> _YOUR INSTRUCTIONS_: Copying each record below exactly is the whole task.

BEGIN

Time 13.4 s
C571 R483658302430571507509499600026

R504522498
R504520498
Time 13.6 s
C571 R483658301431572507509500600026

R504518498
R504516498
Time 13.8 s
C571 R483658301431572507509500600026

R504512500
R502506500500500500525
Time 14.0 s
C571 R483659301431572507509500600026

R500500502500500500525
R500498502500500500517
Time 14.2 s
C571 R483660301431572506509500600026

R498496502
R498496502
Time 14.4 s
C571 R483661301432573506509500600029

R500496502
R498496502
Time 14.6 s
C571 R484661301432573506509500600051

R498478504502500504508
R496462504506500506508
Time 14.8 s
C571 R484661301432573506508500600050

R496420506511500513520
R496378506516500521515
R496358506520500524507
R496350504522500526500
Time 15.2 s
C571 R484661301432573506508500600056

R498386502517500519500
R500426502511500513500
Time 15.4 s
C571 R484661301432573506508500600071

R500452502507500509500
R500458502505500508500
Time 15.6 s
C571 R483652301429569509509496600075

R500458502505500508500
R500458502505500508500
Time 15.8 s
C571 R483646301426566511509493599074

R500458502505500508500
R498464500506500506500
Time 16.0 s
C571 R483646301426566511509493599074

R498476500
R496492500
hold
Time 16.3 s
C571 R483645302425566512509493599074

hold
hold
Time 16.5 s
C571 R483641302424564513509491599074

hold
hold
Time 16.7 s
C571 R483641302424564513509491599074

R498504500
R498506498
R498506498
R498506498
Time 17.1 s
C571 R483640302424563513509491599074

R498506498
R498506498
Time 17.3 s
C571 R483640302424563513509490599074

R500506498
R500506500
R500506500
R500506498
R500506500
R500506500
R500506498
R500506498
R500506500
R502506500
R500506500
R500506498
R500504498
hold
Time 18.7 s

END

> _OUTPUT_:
Time 13.4 s
C571 R483658302430571507509499600026

R504522498
R504520498
Time 13.6 s
C571 R483658301431572507509500600026

R504518498
R504516498
Time 13.8 s
C571 R483658301431572507509500600026

R504512500
R502506500500500500525
Time 14.0 s
C571 R483659301431572507509500600026

R500500502500500500525
R500498502500500500517
Time 14.2 s
C571 R483660301431572506509500600026

R498496502
R498496502
Time 14.4 s
C571 R483661301432573506509500600029

R500496502
R498496502
Time 14.6 s
C571 R484661301432573506509500600051

R498478504502500504508
R496462504506500506508
Time 14.8 s
C571 R484661301432573506508500600050

R496420506511500513520
R496378506516500521515
R496358506520500524507
R496350504522500526500
Time 15.2 s
C571 R484661301432573506508500600056

R498386502517500519500
R500426502511500513500
Time 15.4 s
C571 R484661301432573506508500600071

R500452502507500509500
R500458502505500508500
Time 15.6 s
C571 R483652301429569509509496600075

R500458502505500508500
R500458502505500508500
Time 15.8 s
C571 R483646301426566511509493599074

R500458502505500508500
R498464500506500506500
Time 16.0 s
C571 R483646301426566511509493599074

R498476500
R496492500
hold
Time 16.3 s
C571 R483645302425566512509493599074

hold
hold
Time 16.5 s
C571 R483641302424564513509491599074

hold
hold
Time 16.7 s
C571 R483641302424564513509491599074

R498504500
R498506498
R498506498
R498506498
Time 17.1 s
C571 R483640302424563513509491599074

R498506498
R498506498
Time 17.3 s
C571 R483640302424563513509490599074

R500506498
R500506500
R500506500
R500506498
R500506500
R500506500
R500506498
R500506498
R500506500
R502506500
R500506500
R500506498
R500504498
hold
Time 18.7 s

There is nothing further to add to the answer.